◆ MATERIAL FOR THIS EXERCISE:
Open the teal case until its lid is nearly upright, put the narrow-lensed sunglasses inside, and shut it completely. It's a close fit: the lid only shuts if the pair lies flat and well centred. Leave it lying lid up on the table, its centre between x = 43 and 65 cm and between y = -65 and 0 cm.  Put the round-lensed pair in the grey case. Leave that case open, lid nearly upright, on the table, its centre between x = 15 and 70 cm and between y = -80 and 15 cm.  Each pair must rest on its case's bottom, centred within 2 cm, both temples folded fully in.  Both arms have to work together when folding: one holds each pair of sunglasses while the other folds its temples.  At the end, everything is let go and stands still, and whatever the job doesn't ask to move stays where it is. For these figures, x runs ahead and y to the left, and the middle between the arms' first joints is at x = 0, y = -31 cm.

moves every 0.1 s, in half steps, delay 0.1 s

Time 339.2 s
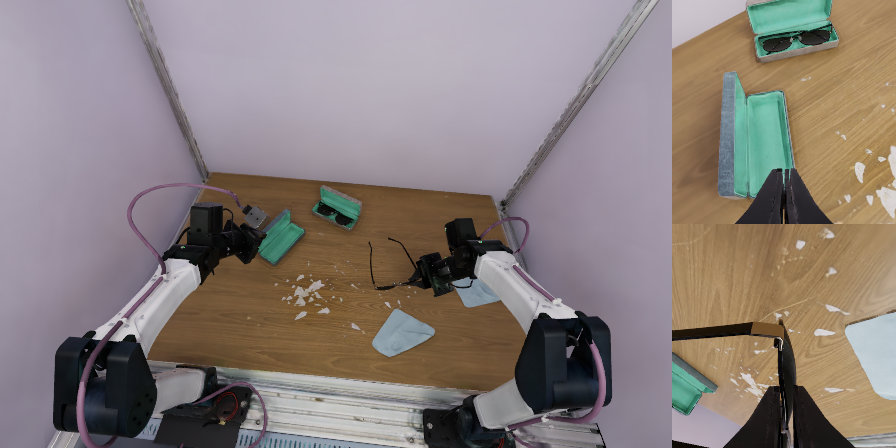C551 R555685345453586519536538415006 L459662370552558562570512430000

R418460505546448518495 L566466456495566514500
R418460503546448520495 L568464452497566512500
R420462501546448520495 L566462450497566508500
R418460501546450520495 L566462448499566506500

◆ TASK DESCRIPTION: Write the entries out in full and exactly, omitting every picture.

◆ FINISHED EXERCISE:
Open the teal case until its lid is nearly upright, put the narrow-lensed sunglasses inside, and shut it completely. It's a close fit: the lid only shuts if the pair lies flat and well centred. Leave it lying lid up on the table, its centre between x = 43 and 65 cm and between y = -65 and 0 cm.  Put the round-lensed pair in the grey case. Leave that case open, lid nearly upright, on the table, its centre between x = 15 and 70 cm and between y = -80 and 15 cm.  Each pair must rest on its case's bottom, centred within 2 cm, both temples folded fully in.  Both arms have to work together when folding: one holds each pair of sunglasses while the other folds its temples.  At the end, everything is let go and stands still, and whatever the job doesn't ask to move stays where it is. For these figures, x runs ahead and y to the left, and the middle between the arms' first joints is at x = 0, y = -31 cm.

moves every 0.1 s, in half steps, delay 0.1 s

Time 339.2 s
C551 R555685345453586519536538415006 L459662370552558562570512430000

R418460505546448518495 L566466456495566514500
R418460503546448520495 L568464452497566512500
R420462501546448520495 L566462450497566508500
R418460501546450520495 L566462448499566506500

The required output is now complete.